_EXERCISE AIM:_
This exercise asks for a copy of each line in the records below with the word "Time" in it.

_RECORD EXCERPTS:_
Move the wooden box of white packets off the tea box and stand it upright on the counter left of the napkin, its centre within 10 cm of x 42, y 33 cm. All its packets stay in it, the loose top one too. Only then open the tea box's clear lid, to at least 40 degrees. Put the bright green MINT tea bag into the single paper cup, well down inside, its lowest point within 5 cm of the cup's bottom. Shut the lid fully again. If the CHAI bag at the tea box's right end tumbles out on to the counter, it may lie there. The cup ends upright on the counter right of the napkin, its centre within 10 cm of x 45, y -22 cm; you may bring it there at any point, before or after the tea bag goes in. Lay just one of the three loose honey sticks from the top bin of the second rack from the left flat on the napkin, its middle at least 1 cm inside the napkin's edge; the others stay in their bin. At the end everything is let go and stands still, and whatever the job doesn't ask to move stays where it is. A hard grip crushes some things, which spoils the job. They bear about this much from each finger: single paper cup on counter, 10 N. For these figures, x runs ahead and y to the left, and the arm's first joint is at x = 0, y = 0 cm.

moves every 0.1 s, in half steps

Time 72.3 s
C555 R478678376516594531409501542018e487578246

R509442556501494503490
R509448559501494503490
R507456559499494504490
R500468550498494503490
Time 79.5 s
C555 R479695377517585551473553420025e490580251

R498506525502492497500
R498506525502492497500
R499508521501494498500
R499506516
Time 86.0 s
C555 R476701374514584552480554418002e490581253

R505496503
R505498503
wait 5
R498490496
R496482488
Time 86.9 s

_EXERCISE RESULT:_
Time 72.3 s
Time 79.5 s
Time 86.0 s
Time 86.9 s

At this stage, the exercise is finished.